Cependant, le groupe Alma a riposté en déclarant (au présent) : « Nous n’utilisons pas de traitements non conformes ». Aucune poursuite n’a été engagée.

Filtres non autorisés chez Nestlé Waters

La DGCCRF aurait également fait d’autres découvertes et a déclaré que le groupe Alma n’est pas le seul à utiliser des pratiques de traitement interdites et qu’il existe des preuves que de nombreux fabricants du secteur ont acheté des filtres non autorisés.

Nestlé Waters – qui possède deux sites de conditionnement d’eau en France – a été découvert comme faisant partie de ces fabricants. Ses usines sont situées dans les Vosges (marques Vittel, Contrex et Hépar) et dans le Gard, à Vergèze (Perrier).

Nestlé représente plus d’un tiers du marché de l’eau embouteillée en France.

Demande présumée de modification juridique

En août 2021, le géant de la fabrication a demandé une réunion confidentielle avec la ministre de l’industrie Agnès Pannier-Runacher.

Il aurait alors déclaré avoir utilisé des traitements non conformes, ajoutant que ceux-ci étaient nécessaires pour lui permettre de continuer à faire fonctionner ses usines d’eau, pour faire face à une eau régulièrement contaminée.

Nestlé aurait également demandé au gouvernement l’autorisation de continuer à utiliser ces traitements et suggéré que la loi soit modifiée pour permettre l’utilisation de filtres d’une capacité de filtration inférieure à 0,8 micron.

Les enquêteurs affirment qu’à ce stade de l’affaire, le gouvernement a décidé de ne pas informer les tribunaux ou les autorités européennes, malgré les directives de l’UE et la loi française qui stipulent que si un État membre a des raisons de croire qu’une eau n’est pas conforme, il doit immédiatement en informer la Commission.

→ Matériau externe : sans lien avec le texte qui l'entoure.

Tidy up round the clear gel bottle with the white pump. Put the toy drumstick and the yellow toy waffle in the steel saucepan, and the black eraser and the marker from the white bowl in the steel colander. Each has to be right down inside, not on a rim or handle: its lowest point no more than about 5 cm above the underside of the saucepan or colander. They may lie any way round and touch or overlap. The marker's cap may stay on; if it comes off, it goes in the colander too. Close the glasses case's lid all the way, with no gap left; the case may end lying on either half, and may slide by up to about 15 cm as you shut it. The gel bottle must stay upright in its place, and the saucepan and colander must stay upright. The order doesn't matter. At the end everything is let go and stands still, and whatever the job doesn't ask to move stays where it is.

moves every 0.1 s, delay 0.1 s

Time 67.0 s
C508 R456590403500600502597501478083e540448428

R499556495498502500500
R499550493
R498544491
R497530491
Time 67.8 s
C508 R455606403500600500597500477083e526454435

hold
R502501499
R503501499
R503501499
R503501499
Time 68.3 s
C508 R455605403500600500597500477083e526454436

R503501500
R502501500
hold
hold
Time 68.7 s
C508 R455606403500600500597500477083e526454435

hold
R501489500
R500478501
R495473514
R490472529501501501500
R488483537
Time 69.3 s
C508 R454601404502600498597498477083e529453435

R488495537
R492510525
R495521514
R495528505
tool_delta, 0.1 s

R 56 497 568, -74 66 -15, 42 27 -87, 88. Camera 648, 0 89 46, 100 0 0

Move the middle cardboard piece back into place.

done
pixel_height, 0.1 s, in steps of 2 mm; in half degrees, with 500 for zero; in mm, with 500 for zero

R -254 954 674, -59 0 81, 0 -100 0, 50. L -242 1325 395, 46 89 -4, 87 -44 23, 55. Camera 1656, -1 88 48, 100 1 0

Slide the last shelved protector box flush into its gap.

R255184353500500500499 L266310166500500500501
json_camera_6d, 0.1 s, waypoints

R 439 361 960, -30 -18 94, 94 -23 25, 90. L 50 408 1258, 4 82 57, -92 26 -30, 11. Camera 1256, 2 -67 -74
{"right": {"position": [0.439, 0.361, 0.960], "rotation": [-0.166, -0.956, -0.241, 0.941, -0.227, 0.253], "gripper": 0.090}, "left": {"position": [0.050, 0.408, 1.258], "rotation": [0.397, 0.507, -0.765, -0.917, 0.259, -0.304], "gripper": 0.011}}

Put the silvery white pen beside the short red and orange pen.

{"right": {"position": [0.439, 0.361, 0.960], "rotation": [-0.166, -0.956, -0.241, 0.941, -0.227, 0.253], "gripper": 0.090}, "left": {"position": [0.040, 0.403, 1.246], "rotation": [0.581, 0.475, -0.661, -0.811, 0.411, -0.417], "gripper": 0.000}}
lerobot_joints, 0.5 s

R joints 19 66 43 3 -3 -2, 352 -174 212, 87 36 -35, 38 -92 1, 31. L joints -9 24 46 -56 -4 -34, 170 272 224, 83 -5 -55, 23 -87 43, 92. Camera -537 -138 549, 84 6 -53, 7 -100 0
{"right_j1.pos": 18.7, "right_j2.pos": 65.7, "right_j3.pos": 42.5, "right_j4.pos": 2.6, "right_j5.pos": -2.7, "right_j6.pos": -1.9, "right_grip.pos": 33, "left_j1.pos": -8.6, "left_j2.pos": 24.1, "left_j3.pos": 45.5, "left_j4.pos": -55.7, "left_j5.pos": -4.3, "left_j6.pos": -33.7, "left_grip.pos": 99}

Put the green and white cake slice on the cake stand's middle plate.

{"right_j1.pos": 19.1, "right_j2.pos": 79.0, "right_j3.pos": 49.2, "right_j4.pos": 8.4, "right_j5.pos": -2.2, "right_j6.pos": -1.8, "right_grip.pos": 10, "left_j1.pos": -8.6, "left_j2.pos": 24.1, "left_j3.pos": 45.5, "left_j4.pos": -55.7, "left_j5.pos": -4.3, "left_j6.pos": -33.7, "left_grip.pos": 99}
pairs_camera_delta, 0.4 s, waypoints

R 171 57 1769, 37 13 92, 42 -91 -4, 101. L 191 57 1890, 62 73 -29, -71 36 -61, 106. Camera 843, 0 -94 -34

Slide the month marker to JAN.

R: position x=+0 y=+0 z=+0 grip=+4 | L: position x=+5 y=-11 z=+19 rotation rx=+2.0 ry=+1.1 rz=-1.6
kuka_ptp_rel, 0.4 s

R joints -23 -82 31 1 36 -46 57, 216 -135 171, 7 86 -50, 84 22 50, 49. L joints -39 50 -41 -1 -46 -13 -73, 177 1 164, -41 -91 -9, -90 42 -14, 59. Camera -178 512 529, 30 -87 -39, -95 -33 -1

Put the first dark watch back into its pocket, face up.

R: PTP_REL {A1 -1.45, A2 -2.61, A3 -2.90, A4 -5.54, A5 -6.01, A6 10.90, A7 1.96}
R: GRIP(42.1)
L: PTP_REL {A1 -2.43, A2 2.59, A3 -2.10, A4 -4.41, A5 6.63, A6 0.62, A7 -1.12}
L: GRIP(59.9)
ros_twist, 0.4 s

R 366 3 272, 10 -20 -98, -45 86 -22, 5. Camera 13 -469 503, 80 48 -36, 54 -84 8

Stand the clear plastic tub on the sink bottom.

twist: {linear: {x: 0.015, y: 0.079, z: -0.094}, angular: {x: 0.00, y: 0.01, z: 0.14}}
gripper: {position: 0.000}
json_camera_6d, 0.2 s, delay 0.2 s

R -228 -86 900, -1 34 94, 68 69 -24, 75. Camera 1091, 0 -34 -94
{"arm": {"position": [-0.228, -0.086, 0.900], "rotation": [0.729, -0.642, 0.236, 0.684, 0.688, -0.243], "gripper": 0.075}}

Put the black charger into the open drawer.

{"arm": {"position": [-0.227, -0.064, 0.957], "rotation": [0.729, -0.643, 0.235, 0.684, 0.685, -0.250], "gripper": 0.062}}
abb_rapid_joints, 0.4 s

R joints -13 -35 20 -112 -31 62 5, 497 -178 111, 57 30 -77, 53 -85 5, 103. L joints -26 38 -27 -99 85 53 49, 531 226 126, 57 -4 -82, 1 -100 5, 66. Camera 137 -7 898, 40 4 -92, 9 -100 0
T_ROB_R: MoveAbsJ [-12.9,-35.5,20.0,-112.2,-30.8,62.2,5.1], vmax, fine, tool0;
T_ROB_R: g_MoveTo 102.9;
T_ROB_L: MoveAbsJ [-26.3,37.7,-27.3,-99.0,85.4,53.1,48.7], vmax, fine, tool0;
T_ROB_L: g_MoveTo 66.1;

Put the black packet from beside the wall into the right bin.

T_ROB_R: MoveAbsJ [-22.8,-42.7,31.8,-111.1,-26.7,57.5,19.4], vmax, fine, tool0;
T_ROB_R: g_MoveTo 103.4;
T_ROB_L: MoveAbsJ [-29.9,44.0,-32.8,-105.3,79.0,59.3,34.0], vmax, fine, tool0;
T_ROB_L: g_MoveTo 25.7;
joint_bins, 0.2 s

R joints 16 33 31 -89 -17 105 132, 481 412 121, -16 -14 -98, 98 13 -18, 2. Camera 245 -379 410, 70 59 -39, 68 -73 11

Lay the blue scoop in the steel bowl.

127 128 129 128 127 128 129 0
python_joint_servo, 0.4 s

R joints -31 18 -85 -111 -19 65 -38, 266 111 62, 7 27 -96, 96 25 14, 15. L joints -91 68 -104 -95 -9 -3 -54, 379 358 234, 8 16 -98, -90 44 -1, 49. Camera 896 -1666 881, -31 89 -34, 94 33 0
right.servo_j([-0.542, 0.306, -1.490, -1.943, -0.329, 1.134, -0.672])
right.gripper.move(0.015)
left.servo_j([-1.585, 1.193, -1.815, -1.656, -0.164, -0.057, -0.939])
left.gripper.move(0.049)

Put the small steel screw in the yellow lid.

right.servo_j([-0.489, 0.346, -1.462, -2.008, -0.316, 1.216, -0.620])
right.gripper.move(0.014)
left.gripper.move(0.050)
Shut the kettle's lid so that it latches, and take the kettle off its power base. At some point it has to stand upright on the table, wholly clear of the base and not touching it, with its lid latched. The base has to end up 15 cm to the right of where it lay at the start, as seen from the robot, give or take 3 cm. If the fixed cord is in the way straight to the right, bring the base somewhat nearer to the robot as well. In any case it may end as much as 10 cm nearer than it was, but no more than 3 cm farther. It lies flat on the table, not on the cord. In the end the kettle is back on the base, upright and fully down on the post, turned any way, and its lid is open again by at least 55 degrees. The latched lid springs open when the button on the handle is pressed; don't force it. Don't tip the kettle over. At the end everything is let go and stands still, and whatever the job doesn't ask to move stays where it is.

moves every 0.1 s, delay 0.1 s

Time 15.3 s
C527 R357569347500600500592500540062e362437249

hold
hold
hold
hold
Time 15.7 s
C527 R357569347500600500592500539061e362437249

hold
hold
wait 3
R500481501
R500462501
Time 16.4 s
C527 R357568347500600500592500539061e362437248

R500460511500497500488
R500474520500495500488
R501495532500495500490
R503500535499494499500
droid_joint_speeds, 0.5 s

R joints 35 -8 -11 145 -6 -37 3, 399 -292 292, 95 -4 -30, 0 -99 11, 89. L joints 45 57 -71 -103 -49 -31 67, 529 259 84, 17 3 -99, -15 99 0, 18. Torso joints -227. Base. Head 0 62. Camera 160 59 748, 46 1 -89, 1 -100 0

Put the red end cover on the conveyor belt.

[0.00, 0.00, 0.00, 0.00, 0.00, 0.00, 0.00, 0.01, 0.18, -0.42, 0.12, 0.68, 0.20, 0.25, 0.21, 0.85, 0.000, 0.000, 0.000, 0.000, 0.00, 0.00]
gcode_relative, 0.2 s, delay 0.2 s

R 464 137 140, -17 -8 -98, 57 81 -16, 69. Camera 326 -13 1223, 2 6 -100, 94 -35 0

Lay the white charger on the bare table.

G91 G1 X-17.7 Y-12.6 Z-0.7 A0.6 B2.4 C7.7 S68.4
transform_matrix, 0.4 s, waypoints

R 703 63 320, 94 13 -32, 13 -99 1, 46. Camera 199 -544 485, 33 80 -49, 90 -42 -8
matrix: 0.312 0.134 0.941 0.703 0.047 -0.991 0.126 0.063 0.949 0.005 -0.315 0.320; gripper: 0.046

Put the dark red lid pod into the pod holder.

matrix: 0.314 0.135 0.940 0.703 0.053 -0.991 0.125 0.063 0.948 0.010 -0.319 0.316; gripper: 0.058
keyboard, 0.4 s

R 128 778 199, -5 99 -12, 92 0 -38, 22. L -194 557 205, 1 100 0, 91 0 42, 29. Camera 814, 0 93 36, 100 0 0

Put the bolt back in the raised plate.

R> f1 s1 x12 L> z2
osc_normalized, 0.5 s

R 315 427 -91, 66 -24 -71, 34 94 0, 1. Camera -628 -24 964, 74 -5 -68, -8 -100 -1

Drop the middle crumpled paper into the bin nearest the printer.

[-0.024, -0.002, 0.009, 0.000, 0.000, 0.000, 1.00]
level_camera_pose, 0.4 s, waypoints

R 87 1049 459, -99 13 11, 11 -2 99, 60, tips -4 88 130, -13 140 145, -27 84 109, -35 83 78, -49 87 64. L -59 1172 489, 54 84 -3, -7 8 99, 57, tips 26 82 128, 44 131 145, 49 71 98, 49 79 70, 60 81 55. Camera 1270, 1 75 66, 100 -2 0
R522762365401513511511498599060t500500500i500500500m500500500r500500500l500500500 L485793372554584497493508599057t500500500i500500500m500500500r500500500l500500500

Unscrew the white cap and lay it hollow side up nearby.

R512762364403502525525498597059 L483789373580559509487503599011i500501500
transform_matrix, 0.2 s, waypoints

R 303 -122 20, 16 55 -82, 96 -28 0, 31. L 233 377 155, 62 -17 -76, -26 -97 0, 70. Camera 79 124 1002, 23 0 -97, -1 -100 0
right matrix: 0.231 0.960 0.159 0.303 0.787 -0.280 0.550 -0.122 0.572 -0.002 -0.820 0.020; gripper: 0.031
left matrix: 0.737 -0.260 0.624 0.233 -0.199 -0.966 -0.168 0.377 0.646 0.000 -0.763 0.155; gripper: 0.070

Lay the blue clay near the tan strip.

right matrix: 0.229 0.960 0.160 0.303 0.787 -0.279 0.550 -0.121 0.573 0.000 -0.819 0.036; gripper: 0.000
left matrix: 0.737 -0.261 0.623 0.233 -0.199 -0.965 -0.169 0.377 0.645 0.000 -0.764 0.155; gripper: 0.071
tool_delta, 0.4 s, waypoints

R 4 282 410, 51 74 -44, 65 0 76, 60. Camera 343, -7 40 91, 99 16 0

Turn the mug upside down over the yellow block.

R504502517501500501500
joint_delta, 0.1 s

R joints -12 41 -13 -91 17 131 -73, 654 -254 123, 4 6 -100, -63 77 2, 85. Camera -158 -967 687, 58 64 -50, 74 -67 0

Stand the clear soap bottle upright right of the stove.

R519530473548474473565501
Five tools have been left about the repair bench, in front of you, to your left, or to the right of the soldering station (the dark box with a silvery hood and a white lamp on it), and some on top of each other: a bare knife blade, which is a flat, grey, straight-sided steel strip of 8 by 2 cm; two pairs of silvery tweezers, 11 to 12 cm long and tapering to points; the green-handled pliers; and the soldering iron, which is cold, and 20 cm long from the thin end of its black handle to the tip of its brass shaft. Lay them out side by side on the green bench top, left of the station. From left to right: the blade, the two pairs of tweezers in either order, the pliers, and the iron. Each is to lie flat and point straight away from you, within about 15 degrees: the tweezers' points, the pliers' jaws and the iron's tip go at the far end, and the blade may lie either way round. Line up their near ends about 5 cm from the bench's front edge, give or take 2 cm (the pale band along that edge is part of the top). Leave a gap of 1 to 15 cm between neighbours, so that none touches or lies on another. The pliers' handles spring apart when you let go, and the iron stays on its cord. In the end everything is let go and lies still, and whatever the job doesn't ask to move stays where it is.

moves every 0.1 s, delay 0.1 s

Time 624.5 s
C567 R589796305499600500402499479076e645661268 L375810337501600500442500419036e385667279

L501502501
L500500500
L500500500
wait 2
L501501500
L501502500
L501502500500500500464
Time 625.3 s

Le gouvernement est accusé d’avoir entamé des négociations avec le géant de l’eau, plutôt que d’avoir dénoncé ses agissements.

Enquêtes sur les usines de conditionnement d’eau

Le gouvernement n’a pas informé les autorités, mais il a lancé une enquête sur les usines de conditionnement d’eau en France.

Une lettre signée par le ministre de l’économie Bruno Le Maire à Bercy, le ministre de la santé de l’époque Olivier Véran et Mme Agnès Pannier-Runacher a demandé à l’inspection générale des affaires sociales (Igas) « d’évaluer l’utilisation de traitements non autorisés par les fabricants ».

La lettre, qui aurait été vue par Le Monde et Radio Francea demandé à l’Igas de déterminer « quel impact ces traitements, ou leur arrêt, pourraient avoir sur la qualité sanitaire de l’eau ».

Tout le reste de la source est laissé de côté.